Il me semble nécessaire d'intervenir :
-" Vous voulez dire que l'on tombe chaque fois sur l'un d'entre-eux ?
- Non Sénéchal. Je dis que les quatre apparaissent systématiquement sur chaque zone, à des dates différentes.
- Et sont-ils spécialisés ? Votre système a-t-il révélé que c'est toujours le même qui loue la voiture ou fait le plein, ou qui paye l'hôtel ou le resto ?
- Absolument pas. Ils sont totalement interchangeables, et dans les tâches, et dans les dates. C'est pour cela que je pense qu'ils agissent ensemble, et payent à tour de rôle les dépenses qui se présentent."
C'est Mathilde Bénichou qui pose la question suivante :
-" Excusez-moi, monsieur le commissaire, mais, depuis que vous avez les noms, je suppose que vous avez lancé des recherches sur ces personnes…
- Tout à fait, madame…
- Bénichou.
- Bénichou, donc. Seulement, vous aurez noté qu'il s'agit de patronymes assez courants. Je pense que nous pouvons nous attendre à un gros travail de tri et de vérifications."


mercredi 26 février 2014

Le 13... Suite et fin 

La Belette est encore assommée par ce qu'elle vient d'apprendre. Son héros, le gros gorille indestructible qui l'a fait sauter sur ses genoux, et à qui elle a confié une bonne partie de ses tourments d'adolescente trop tôt privée de père vient de se casser la gueule de son piédestal, et il va y avoir du boulot pour recoller les morceaux.
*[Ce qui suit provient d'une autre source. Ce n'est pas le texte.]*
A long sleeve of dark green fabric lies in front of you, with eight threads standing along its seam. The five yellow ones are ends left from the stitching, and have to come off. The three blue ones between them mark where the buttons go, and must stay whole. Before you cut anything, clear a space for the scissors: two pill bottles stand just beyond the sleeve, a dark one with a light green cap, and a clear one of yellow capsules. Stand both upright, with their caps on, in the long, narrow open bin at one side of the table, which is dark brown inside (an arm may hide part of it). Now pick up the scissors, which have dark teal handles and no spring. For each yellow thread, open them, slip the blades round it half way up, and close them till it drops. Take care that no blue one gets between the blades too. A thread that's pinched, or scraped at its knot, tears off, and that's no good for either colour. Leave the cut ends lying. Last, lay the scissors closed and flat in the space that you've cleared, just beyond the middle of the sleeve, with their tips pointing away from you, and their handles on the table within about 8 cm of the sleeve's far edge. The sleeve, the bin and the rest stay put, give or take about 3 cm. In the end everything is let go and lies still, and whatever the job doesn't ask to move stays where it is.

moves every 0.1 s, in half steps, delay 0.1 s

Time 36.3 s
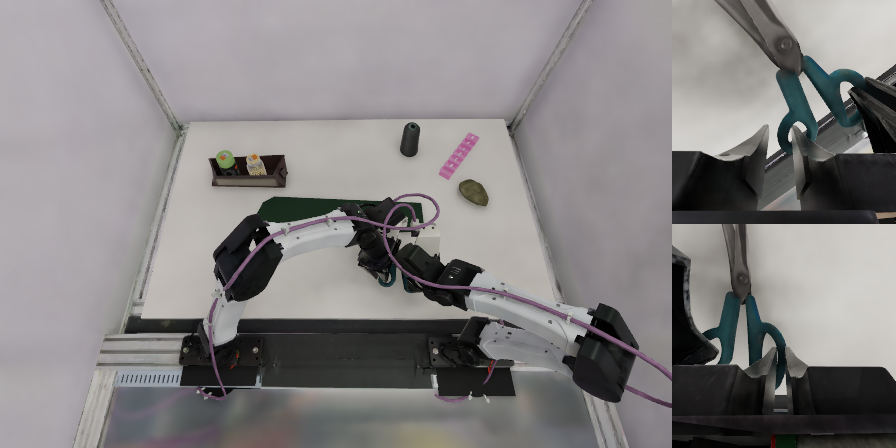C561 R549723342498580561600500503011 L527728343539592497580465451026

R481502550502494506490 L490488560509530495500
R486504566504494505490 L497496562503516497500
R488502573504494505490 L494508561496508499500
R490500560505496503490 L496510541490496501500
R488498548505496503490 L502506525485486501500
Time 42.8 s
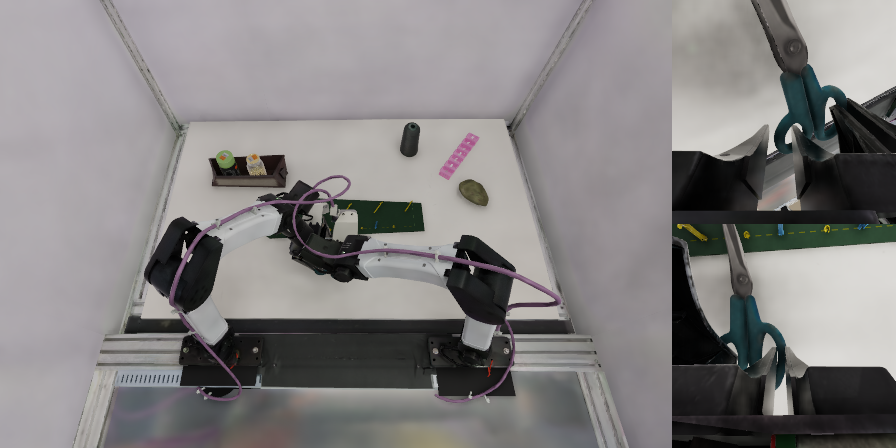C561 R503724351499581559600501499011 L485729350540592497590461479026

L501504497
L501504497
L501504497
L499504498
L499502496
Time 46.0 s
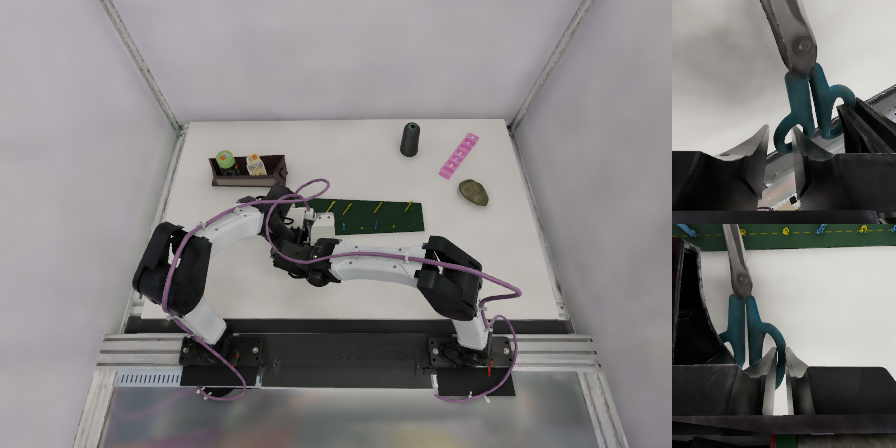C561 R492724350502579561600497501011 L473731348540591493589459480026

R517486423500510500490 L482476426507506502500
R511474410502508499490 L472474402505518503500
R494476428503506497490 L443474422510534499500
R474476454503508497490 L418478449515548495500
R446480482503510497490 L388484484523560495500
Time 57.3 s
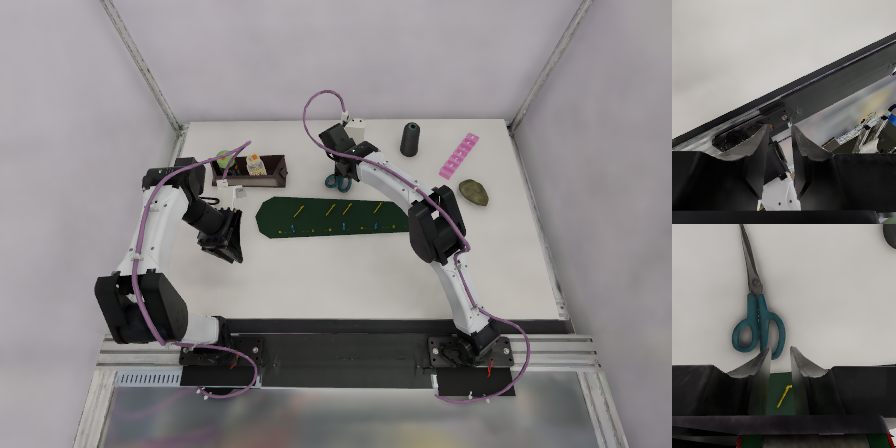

Fifi se racle ostensiblement la gorge, ce qui a le don de la ramener dans la vie réelle. Elle reprend son récit :
-" Donc, je vous disais que je me suis réveillée dans la position dans laquelle vous m'avez trouvée. Enfin… Presque. Au départ, je n'avais qu'une vingtaine de kilos à me tirer sur les membres, c'était plutôt cool. Il a corsé la note au fur et à mesure. Bon, je vous préviens tout de suite, pour le portrait robot, faudra repasser. Le type était vêtu d'une sorte de combinaison sado-maso, en cuir ou similicuir noir, et portait une cagoule. C'est un homme de taille moyenne, dans les un mètre soixante quinze, un mètre quatre vingts, de corpulence moyenne, avec un physique d'agent administratif…
- D'agent administratif ! Que définissez-vous, exactement, par "un physique d'agent administratif" ?" interroge Fifi, apparemment scotché par le vocabulaire de notre Belette.
-" Et ben, je dirais qu'il pèse dix kilos de moins qu'il n'a de centimètres au dessus du mètre, et que, malgré ça, il réussit à avoir un bedon confortable, ce qui s'explique par une quasi absence de développement de la masse musculaire qu'on est en droit d'attendre chez un mâle.
- Et vous appelez ça un physique d'agent administratif ! Mais pourquoi ?
- Parce que je trouve que rien n'est plus éloigné de l'image que je me fais de l'homme idéal qu'un agent administratif. C'est mou, c'est veule, c'est quasiment asexué, et, par-dessus tout, c'est inutile, un agent administratif ! Je hais les agents administratifs !
- Mon père était agent administratif !
- Et Corse ?
- Bien évidemment !
- Je comprends que cette double malédiction soit si lourde à porter pour vous, monsieur le commissaire."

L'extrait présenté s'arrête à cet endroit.